Christian, who describes himself as "one of the world’s foremost authorities on the markets for precious metals" yet, in the words of Gary Gensler, said "that the bullion banks had large shorts to hedge themselves selling elsewhere- how do you short something to cover a sale, I didn’t quite follow that?" and proves that current and former Goldman bankers are some of the most arrogant people alive, assuming that everyone else is an idiot and will buy whatever explanation is presented just because the CV says Goldman Sachs. Yet Christian confirms that the gold market is basically a ponzi: "in the “physical market” as the market uses that term, there is much more metal than that…there is a hundred times what there is." And there you have it: as Douglas eloquently summarizes: "the giant Ponzi trading of gold ledger entries can be sustained only if there is never a liquidity crisis in the REAL physical market. If someone asks for gold and there isn’t any the default would trigger the biggest “bank run” and default in history. This is, of course, why the Central Banks lease their gold or sell it outright to the bullion banks when they are squeezed by high demand for REAL physical gold that can not be met from their own stocks" and concludes "Almost every day we hear of a new financial fraud that has been exposed. The gold and silver market fraud is likely to be bigger than all of them. Investors in their droves, who have purchased gold in good faith in “unallocated accounts”, are going to demand delivery of their metal. They will then discover that there is only one ounce for every one hundred ounces claimed. They will find out they are “unsecured creditors”.

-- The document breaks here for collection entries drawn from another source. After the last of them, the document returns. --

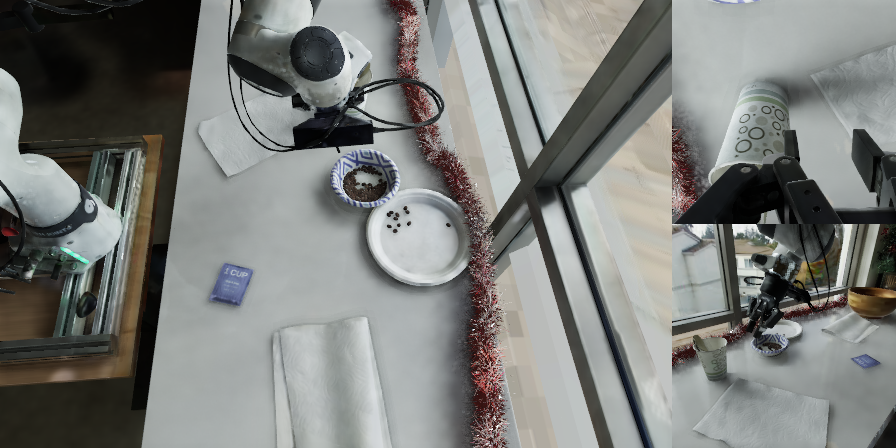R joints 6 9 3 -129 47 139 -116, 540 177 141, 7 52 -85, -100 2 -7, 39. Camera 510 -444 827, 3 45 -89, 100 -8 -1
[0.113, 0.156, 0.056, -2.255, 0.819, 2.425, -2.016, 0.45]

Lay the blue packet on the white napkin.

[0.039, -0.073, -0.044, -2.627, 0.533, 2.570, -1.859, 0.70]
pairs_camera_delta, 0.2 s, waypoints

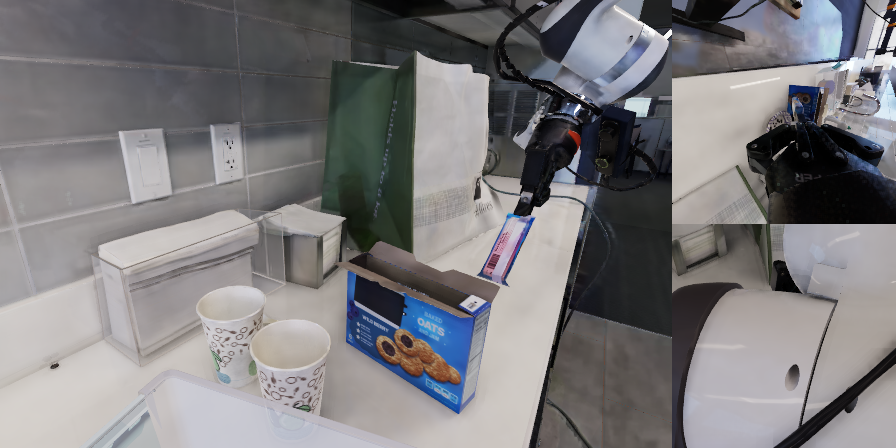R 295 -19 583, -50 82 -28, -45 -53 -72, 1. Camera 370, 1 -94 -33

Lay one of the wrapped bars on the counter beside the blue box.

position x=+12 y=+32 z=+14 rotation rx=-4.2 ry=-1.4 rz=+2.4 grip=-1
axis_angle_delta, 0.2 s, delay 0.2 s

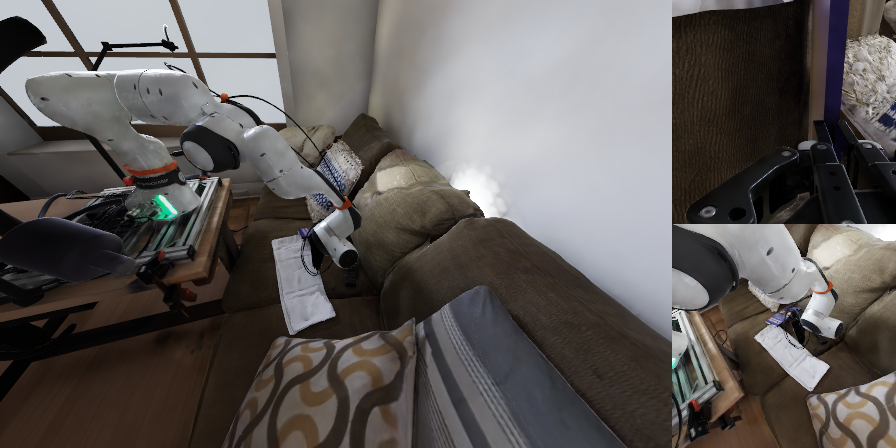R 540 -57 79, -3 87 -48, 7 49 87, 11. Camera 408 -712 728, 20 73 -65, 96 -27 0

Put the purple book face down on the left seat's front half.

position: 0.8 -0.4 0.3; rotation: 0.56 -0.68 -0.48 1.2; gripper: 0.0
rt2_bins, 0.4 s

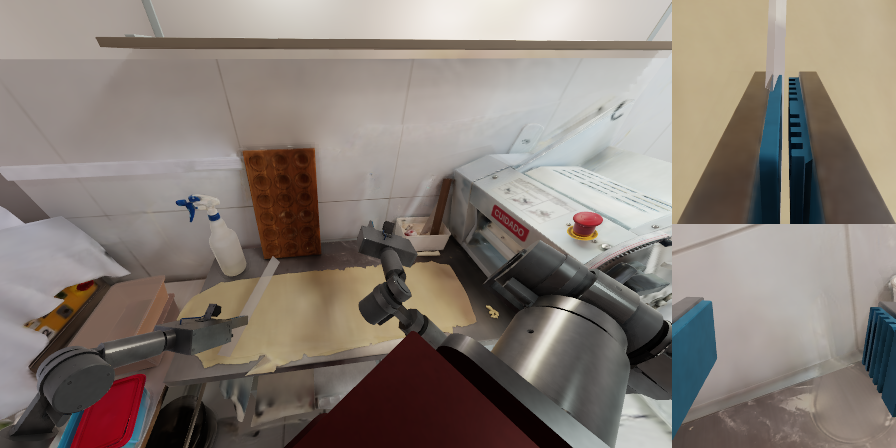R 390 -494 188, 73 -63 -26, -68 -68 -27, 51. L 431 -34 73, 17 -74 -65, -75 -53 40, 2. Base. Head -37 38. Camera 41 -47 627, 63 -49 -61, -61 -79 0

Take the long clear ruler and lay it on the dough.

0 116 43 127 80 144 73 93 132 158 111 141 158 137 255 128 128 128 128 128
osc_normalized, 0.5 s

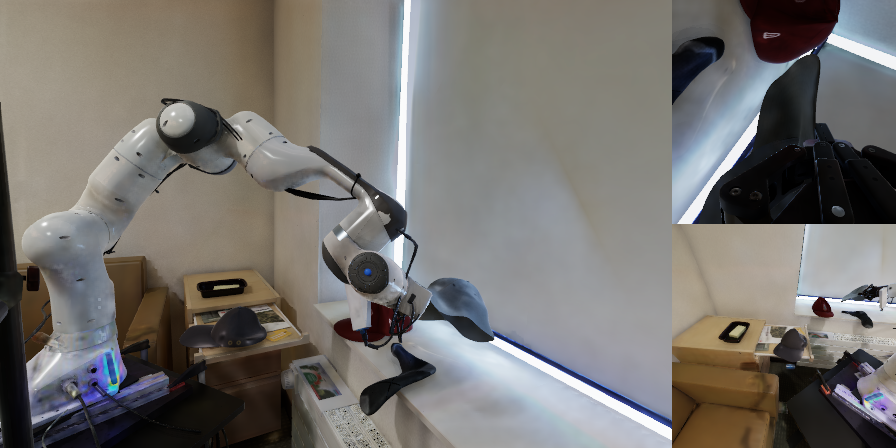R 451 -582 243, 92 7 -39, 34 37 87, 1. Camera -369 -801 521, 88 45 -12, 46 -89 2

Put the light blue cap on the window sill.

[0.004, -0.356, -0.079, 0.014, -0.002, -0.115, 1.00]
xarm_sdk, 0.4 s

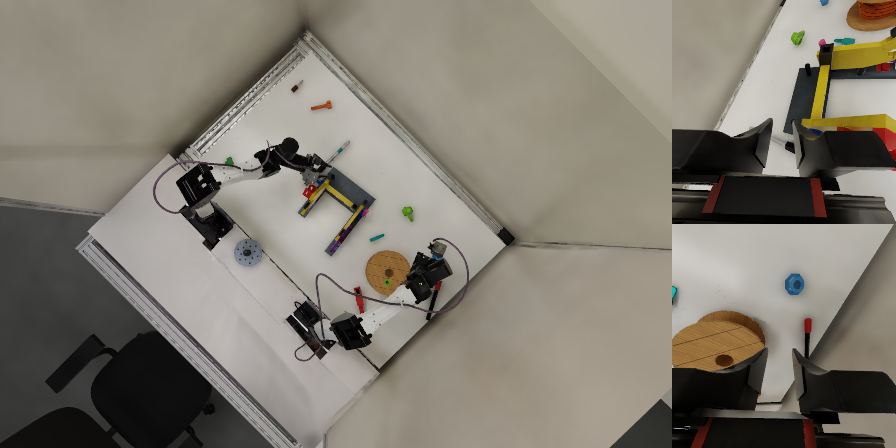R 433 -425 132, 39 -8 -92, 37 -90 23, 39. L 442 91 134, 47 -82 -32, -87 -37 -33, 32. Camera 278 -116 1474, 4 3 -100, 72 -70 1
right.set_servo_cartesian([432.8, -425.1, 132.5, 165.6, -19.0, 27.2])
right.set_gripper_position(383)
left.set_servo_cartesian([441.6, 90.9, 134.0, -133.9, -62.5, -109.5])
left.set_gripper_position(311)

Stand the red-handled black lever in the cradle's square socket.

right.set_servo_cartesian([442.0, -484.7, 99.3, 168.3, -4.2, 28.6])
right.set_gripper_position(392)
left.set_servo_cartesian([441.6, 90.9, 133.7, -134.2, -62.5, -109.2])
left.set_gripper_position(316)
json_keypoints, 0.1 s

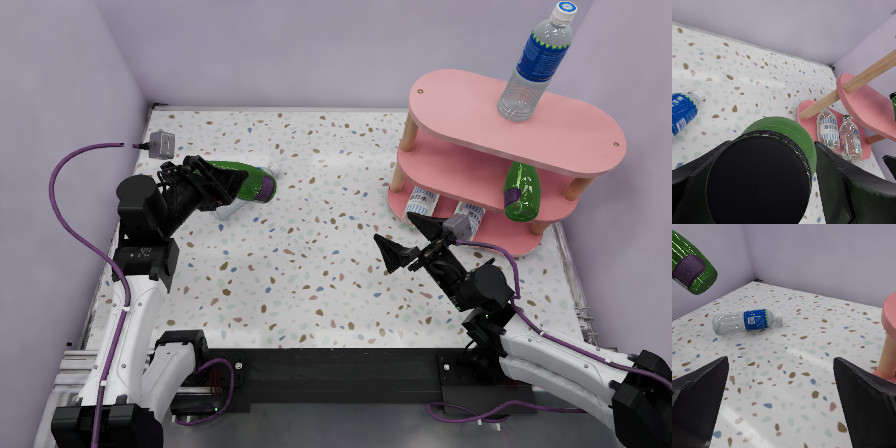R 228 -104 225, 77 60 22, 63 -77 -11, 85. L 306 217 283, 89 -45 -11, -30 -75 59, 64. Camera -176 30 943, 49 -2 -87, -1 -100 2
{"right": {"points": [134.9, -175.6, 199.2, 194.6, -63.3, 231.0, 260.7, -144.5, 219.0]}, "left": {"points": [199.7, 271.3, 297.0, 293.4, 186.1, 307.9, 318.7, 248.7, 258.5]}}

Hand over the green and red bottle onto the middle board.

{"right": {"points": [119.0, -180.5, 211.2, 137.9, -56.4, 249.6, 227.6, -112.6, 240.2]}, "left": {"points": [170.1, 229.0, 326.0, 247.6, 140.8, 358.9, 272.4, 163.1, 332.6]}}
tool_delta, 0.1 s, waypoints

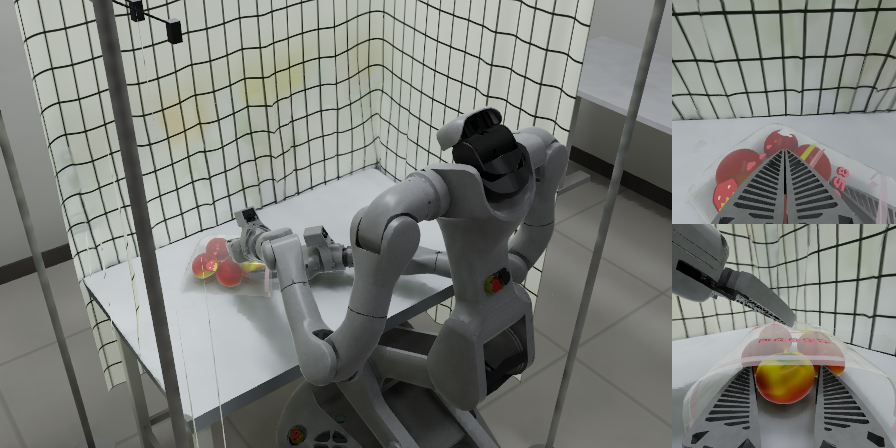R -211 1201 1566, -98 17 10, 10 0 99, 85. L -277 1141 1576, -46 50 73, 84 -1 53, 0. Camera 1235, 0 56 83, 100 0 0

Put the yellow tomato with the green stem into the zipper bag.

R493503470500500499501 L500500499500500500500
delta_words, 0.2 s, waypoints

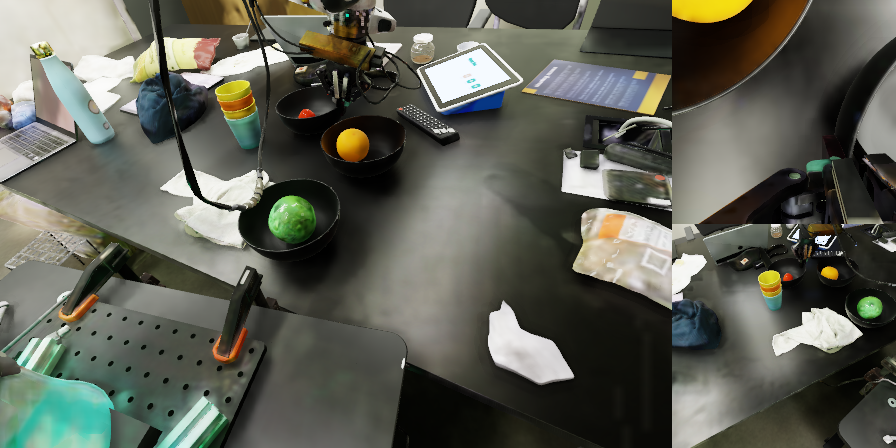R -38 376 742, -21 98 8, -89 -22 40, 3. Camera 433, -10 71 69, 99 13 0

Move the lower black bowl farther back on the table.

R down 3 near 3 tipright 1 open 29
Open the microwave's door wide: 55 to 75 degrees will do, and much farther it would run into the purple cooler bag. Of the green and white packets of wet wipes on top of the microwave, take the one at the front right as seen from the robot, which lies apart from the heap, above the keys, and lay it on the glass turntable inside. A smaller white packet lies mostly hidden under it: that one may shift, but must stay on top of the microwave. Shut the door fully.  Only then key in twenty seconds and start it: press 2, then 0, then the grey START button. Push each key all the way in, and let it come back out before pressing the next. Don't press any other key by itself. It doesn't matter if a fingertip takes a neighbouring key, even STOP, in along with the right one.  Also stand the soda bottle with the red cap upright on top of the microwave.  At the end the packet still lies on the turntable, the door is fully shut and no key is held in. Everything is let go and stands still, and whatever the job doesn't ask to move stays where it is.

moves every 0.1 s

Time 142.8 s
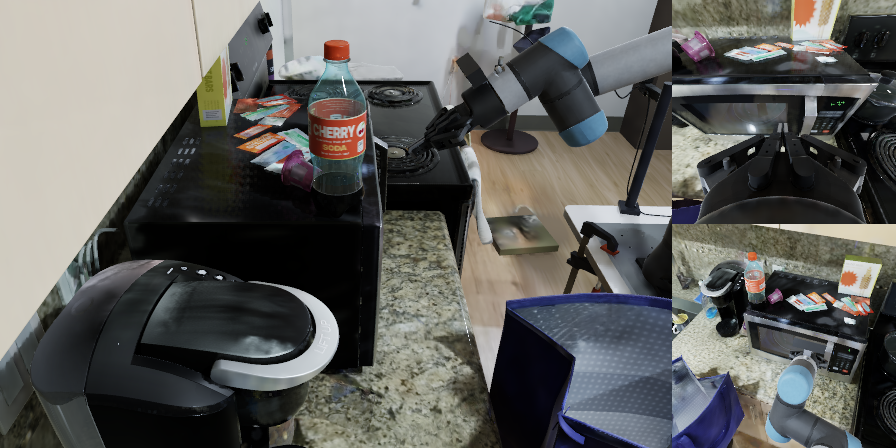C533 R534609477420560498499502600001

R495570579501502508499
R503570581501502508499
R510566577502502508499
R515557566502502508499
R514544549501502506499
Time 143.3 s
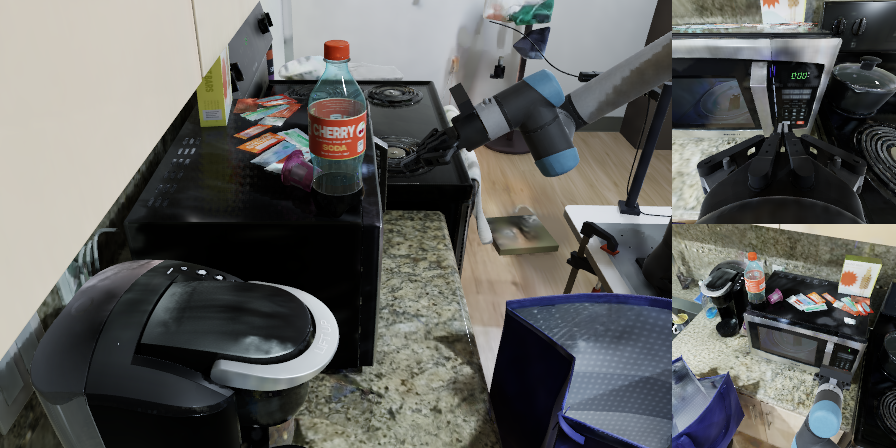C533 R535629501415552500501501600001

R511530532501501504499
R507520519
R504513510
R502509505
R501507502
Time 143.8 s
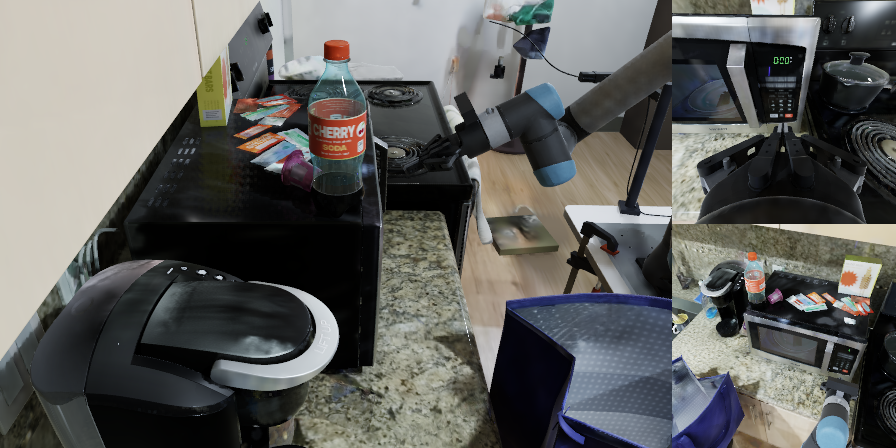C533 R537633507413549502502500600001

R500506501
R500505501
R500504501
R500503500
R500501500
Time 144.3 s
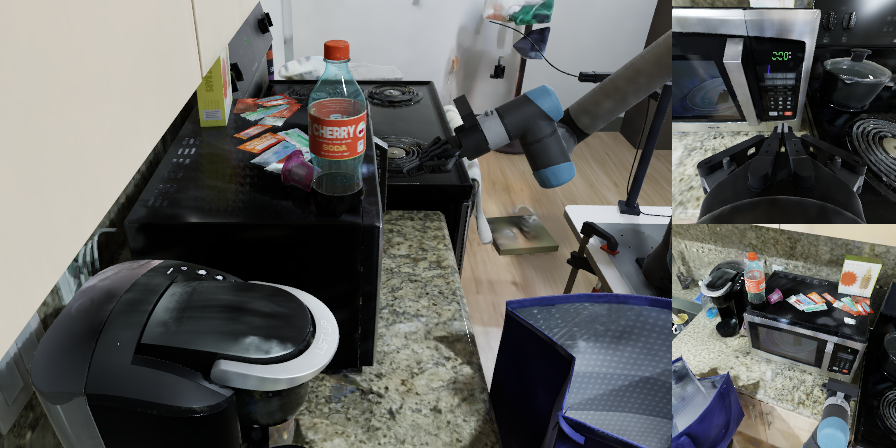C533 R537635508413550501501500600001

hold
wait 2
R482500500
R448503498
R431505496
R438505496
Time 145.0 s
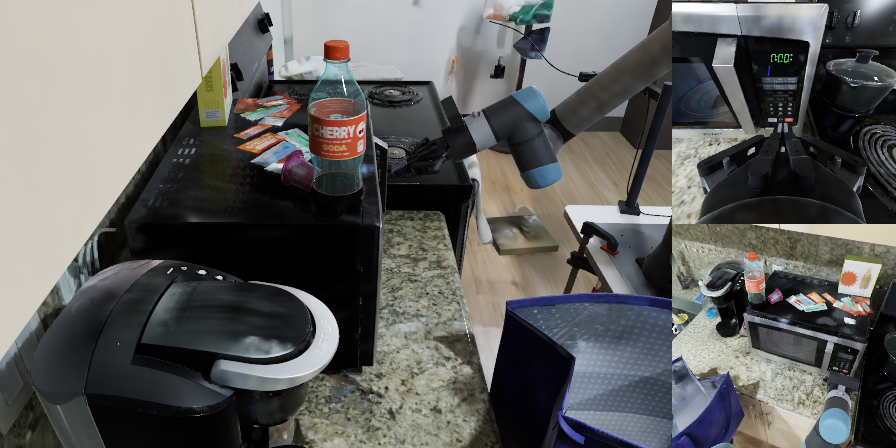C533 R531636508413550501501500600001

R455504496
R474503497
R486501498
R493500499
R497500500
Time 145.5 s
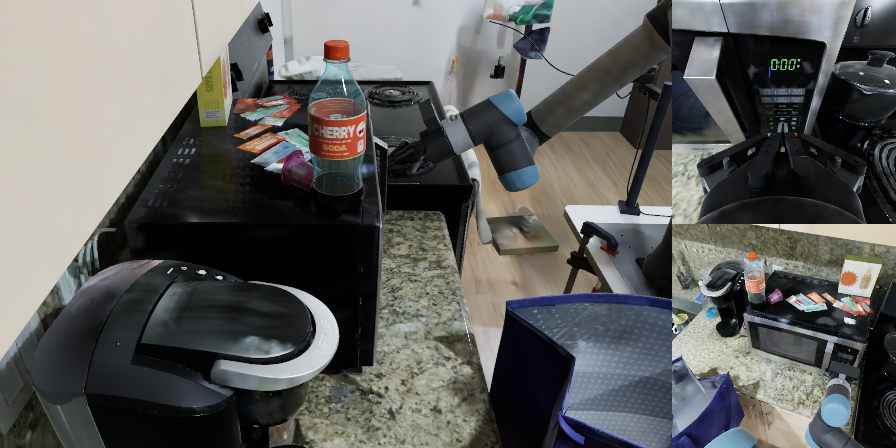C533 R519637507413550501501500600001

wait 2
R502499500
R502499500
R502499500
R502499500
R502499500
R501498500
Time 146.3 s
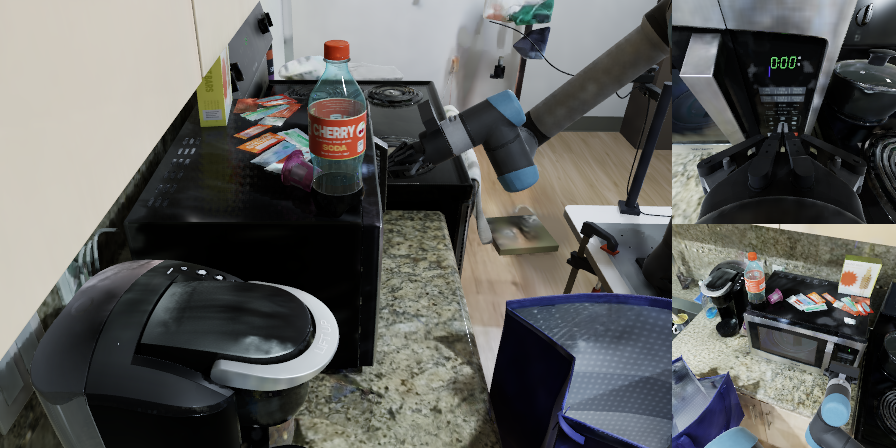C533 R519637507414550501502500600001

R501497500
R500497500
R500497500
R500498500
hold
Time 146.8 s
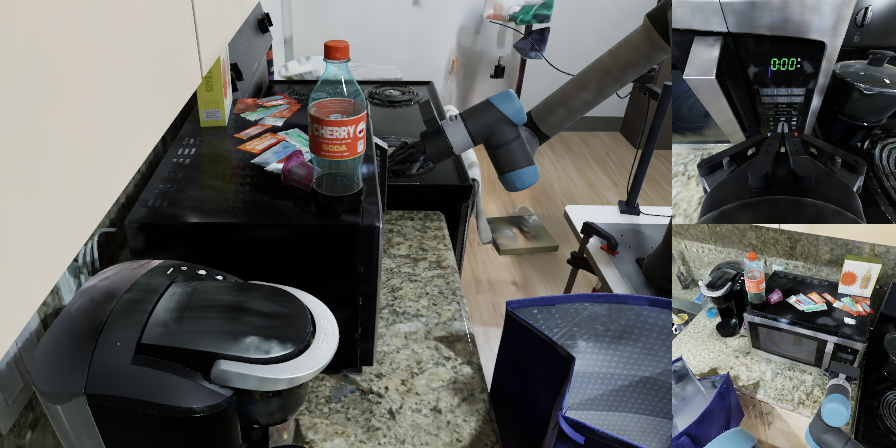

For those of you who missed the CFTC hearing, here are two of the must-watch clips. In the first one, Adrian Douglas introduces the underlying concerns about the Ponzi nature of the LBMA hedging situation, in which a wholesale rush to "physical delivery" would result in a one hundred fold dilution of gold holdings, and a 99% result of unsecured creditor claims (good luck collecting on that particular bankruptcy). We also meet Jeffrey Christian, formerly of Goldman and currently of CPM, in which not only does the "expert" state that a bullion bank short is hedged by further shorting, but confirms Douglas' and GATA's previous claims that the "physical" market, as defined, is a joke, as the OTC market treats gold purely as a financial asset, essentially conforming to the precepts of fractional reserve banking. As Douglas notes "He confirms that the LBMA trades hundreds of times the real underlying physical. This is even a higher estimate than I have previously made! It is, as I asserted before the Commission, a giant Ponzi Scheme."